Since $\Bbb Z_5$ is of prime order, action's pointwise stabilizers are trivial or the whole $\Bbb Z_5$. Therefore: $$\sum_{i=0}^3\left|\operatorname{Stab}(i)\right|=k+5(4-k)\tag1$$ for some integer $k$, $0\le k\le 4$. By Burnside's (counting) lemma, $5$ must divide the RHS of $(1)$, whence $k=0$: all the stabilizers do coincide with the whole $\Bbb Z_5$, and so does the kernel of the action.

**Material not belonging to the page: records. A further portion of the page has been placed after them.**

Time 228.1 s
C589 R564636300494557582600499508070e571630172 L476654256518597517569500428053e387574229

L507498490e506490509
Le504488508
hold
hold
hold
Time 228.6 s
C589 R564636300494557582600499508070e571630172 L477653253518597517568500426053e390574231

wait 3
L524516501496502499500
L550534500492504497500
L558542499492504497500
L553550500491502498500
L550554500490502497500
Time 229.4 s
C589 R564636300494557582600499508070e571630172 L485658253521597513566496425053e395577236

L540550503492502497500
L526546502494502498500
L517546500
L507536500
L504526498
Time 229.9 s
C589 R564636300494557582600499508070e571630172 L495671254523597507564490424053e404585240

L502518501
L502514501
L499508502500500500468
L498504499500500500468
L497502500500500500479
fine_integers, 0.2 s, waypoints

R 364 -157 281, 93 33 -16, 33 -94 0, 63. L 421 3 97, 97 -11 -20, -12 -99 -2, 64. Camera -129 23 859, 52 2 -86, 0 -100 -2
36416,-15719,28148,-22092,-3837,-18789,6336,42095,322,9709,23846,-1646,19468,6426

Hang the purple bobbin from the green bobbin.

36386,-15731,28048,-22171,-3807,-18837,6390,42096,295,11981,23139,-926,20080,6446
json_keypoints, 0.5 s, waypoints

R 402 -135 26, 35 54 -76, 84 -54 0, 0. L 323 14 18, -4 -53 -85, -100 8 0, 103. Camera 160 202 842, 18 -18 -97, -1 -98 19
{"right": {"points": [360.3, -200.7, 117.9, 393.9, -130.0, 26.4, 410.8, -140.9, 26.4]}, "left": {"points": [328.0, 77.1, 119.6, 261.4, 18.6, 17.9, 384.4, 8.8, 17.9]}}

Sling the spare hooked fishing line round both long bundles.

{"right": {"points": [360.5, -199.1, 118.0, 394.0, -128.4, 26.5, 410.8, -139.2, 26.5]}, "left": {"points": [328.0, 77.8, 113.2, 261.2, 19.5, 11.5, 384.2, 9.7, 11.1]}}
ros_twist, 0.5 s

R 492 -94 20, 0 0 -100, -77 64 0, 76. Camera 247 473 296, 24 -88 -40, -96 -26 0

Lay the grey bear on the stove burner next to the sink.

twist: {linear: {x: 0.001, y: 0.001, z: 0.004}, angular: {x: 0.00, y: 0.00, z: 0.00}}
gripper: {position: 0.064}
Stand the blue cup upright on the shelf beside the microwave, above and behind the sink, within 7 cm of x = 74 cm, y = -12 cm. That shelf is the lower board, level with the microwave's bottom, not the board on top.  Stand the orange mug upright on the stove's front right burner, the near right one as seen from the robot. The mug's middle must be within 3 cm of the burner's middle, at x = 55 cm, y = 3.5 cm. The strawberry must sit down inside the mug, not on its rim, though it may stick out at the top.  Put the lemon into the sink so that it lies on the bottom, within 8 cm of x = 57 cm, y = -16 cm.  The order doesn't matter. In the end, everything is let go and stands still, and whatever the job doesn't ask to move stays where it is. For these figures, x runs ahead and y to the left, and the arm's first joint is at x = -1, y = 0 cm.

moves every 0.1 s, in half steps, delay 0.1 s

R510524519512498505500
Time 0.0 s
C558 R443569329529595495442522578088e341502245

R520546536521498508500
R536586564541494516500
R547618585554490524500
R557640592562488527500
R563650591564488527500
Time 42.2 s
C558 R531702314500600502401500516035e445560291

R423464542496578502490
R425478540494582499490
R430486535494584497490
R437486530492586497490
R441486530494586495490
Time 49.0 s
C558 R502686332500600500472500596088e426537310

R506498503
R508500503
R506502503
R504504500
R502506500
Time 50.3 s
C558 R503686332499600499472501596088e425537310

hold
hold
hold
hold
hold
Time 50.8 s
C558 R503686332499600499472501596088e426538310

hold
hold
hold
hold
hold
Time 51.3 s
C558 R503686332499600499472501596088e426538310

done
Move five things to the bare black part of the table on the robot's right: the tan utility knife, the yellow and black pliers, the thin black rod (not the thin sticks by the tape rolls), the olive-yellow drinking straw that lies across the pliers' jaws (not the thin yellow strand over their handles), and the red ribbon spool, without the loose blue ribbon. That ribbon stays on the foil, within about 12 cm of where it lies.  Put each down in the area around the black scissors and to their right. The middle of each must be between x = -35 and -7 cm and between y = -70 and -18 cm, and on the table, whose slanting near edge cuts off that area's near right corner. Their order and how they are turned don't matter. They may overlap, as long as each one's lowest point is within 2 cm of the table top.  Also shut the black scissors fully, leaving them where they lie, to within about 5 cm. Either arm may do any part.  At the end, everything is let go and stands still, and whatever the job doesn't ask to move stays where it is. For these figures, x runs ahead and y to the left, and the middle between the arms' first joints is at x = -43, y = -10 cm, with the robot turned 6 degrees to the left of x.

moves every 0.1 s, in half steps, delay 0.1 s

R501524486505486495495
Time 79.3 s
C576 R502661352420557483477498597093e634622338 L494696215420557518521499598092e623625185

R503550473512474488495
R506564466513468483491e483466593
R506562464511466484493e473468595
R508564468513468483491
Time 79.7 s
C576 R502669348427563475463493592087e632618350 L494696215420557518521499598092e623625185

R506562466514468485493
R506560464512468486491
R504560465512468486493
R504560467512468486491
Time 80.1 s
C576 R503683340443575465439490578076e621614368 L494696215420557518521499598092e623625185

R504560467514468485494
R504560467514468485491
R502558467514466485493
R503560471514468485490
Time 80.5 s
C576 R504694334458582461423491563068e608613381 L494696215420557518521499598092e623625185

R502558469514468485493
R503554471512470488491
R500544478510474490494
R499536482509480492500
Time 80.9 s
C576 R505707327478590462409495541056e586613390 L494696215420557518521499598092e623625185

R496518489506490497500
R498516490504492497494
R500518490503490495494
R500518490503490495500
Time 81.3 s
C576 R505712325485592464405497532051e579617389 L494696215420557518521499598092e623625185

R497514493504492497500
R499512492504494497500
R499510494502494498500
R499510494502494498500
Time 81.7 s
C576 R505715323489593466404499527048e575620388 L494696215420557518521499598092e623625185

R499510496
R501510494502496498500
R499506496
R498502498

Therefore, the action is trivial.

---

This argument can be developed further to prove that, for $p$ and $q$ distinct primes such that $p\nmid q-1$, the only homomorphism $f\colon \Bbb Z_p\to\operatorname{Aut}(\Bbb Z_q)$ is the trivial one (so, again without any prior knowledge of the structure of $\operatorname{Aut}(\Bbb Z_q)$).

With reference to the action $f$, we get:

$$\sum_{i=0}^{q-1}\left|\operatorname{Stab}(i)\right|=\sum_{j=0}^{p-1}\left|\operatorname{Fix}(j)\right| \tag2$$ where in this case $\operatorname{Fix}(j)$ is a subgroup of $\Bbb Z_q$, for every $j$. By the primality of the orders of $\Bbb Z_p$ and $\Bbb Z_q$, $(2)$ and Lagrange yield: $$k+p(q-k)=l+q(p-l) \tag3$$ for some integers $k,l$ such that $0\le k\le q-1$ and $0\le l\le p-1$. From $(3)$: $$k(p-1)=l(q-1) \tag4$$ By Burnside's (counting) lemma, $p\mid k$ (see the LHS of $(3)$); but since by assumption $p\nmid q-1$, from $(4)$ follows $p\mid l$: contradiction, because $p>l$. So, if $p\nmid q-1$, there isn't any nontrivial action (by automorphisms) of $\Bbb Z_p$ on $\Bbb Z_q$.